I want to talk about INTENTIONS vs EXPECTATIONS.
On the surface, these may not seem like two opposing ideas–or even two related ideas but they are indeed connected.
For most of my life, I’ve been a holder of expectations. I’d paint a mental picture of the way an event “should” play out, or what I what I imagined I’d accomplish, or worse: how others will react or speak to me.
If you do this currently, I see you and it is totally understandable to want to be prepared and have a plan but actions are not quite as predictable as we might imagine, especially when we are talking about the actions of others. For me, holding expectations only led me to: disappointment, frustration, anger, stress, anxiety, and unhappiness. Why? Because expectations are not reality. They are movies made up in our minds.
What is real are intentions.
Intentions, put plainly, are ways of being. In my experience, I consider intentions to be 1) pertaining to myself and 2) action-oriented. They remove the “wants” or “shoulds” from others and outside events and return my power to me.
My process of intention-setting can take place at the start of my day but, most often, it happens when I feel dis-ease creep up on me. The kind of intentions I like to set are focused on me being the best me I can be–i.e. being kind, loving, peaceful, forgiving, etc. I also set intentions to release. I can get frustrated and tense very easily, so much so that, historically, physical body pain develops even before I realize my own emotions! Although, I’m working on changing that and, the more I connect to my inner self, the easier it gets.
Start connecting the dots.
Anyway, throughout my day, I began taking note of the moments I’d feel the frustration, anxiety, or whatever negative emotion occurs.
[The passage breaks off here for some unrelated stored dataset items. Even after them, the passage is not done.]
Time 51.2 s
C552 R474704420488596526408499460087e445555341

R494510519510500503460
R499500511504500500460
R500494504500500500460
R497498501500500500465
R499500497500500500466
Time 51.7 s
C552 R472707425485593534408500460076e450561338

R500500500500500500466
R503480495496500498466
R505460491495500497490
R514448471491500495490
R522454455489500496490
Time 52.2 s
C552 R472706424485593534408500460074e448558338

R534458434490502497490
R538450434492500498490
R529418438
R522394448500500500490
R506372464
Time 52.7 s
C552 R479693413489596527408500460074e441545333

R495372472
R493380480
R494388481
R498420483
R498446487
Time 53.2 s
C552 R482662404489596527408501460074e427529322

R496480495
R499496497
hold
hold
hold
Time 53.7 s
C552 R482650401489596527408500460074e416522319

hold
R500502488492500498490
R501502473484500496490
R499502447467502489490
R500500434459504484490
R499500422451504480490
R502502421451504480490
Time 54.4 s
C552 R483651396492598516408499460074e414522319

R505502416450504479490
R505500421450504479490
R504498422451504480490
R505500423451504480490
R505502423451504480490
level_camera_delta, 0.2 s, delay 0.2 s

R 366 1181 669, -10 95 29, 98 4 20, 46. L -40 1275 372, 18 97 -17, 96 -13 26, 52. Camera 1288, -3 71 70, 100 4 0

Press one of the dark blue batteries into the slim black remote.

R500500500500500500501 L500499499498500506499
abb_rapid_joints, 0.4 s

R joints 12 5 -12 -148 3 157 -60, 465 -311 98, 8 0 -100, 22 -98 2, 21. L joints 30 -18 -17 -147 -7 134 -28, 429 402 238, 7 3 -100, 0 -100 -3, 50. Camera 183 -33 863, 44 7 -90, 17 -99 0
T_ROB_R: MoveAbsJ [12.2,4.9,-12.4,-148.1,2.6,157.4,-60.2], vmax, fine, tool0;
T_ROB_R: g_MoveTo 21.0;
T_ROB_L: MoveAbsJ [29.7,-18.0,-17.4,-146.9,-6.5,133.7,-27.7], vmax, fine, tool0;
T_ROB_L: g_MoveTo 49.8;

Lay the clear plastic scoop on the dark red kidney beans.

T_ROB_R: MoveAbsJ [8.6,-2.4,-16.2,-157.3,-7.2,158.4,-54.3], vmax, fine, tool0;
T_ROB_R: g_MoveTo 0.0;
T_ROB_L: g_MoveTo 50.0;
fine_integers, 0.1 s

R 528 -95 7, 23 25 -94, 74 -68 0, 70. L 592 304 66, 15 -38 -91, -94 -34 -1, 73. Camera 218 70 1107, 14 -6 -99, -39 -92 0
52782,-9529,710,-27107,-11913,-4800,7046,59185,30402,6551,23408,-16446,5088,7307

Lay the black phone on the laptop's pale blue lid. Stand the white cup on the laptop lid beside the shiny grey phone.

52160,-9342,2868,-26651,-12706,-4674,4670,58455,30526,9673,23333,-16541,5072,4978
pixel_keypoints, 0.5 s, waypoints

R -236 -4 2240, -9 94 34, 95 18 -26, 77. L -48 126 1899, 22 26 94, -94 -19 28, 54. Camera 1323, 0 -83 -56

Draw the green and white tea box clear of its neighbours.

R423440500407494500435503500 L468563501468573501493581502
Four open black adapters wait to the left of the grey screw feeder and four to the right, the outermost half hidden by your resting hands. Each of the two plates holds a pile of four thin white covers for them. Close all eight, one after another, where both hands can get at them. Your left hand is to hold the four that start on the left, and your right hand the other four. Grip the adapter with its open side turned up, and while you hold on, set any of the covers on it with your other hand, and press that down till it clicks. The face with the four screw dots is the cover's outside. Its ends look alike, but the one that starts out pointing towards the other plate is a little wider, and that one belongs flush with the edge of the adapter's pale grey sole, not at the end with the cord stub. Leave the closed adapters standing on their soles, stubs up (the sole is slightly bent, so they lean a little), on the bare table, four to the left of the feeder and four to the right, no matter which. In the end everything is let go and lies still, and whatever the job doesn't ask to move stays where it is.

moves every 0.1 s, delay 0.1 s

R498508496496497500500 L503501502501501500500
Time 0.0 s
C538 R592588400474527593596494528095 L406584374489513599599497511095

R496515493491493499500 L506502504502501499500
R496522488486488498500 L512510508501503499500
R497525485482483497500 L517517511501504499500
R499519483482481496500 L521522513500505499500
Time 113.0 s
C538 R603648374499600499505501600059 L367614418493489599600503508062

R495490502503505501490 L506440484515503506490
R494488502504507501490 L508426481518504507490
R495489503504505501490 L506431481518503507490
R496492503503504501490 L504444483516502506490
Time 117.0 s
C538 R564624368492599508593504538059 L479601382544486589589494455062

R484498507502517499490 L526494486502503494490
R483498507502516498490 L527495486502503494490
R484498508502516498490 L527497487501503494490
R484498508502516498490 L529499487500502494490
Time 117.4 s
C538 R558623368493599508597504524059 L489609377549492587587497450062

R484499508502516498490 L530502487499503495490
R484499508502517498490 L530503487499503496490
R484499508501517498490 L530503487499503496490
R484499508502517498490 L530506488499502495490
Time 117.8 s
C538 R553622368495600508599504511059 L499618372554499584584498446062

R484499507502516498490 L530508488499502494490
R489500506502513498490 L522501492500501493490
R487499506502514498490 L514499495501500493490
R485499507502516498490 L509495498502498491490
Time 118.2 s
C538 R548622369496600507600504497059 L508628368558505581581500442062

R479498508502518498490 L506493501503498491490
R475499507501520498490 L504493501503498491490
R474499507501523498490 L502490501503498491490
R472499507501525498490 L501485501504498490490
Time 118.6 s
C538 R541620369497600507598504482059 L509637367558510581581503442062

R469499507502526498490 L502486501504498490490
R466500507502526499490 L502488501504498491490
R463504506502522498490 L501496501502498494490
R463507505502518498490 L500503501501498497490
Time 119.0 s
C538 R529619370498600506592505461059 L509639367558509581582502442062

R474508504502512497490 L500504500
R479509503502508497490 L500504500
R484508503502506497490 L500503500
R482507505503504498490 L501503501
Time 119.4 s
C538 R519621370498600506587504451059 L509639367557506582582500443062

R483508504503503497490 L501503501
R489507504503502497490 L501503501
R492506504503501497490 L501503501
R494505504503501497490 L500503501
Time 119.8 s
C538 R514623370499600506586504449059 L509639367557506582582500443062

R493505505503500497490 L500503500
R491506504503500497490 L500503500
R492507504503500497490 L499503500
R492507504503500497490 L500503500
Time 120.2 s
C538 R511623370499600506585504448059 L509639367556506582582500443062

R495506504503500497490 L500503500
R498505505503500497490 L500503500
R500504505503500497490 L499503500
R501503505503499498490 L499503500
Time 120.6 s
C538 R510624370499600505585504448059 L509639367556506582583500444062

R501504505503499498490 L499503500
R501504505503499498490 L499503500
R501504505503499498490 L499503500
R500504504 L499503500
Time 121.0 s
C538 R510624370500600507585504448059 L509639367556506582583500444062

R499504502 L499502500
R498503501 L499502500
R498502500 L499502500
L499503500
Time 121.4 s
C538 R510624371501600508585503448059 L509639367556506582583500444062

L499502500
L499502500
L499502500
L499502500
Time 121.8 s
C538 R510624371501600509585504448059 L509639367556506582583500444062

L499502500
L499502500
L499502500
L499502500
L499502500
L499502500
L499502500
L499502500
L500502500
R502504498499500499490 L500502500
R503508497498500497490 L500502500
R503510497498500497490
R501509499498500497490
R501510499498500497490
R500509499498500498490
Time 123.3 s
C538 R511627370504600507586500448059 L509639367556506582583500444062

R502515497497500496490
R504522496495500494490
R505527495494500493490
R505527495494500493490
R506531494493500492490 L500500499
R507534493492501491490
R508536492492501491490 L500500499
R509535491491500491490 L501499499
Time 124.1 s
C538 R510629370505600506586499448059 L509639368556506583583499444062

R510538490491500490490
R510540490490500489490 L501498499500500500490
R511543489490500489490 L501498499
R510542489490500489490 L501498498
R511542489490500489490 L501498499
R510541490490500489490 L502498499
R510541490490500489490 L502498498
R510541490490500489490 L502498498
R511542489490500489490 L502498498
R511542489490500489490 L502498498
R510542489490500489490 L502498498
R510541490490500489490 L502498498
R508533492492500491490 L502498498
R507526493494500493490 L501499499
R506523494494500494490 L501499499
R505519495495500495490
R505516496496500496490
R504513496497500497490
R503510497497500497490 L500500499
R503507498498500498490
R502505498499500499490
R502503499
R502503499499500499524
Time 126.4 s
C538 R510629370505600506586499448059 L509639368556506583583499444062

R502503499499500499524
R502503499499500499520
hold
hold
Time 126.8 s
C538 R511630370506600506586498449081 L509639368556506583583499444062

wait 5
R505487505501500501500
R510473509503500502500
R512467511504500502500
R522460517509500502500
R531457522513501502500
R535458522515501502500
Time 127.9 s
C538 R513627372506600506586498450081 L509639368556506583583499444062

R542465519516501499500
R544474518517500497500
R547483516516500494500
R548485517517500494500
I then began to see how I was dealing with it. I would not talk about my stressors, I’d bottle them up, bite my tongue, and let the discomfort manifest in my body. I’d clench my hands and feet, scrunch up my shoulders, and stagnate my precious breath.
You may experience different physical symptoms than I named when you experience stressful situations. The thing to pay attention to is what is causing the discomfort. Once you can pinpoint it, then you can start to remedy the situation by speaking up, taking action, or simply releasing expectations of how things should be and focusing on change within.
Let me word this another way. During an oracle card pull, I was shown that I’ve been longing for something. For belonging. Though, to just sit and wish for the connection I desire does not help anything. I have to create what I want to have instead of waiting for it to come. Applying this principle, I have to set intentions for how I want to be (what I choose to see, focus on, and create) and let go of expectations that what I want will come to me. Change doesn’t start outside, it starts within.
Breakdown:
- Notice where you feel discomfort
- Pay attention to what triggers that feeling
- What about the person, situation, or thing is irritating?
- Can you change it?
- Yes – take action!
- No – change your mind!
- Set intentions to be truthful with yourself
Toss expectations to the wind! We don’t need them anymore. What is beneficial and productive is holding intentions for ourselves. What expectation can you reframe into an intention?
Change doesn’t start outside, it starts within.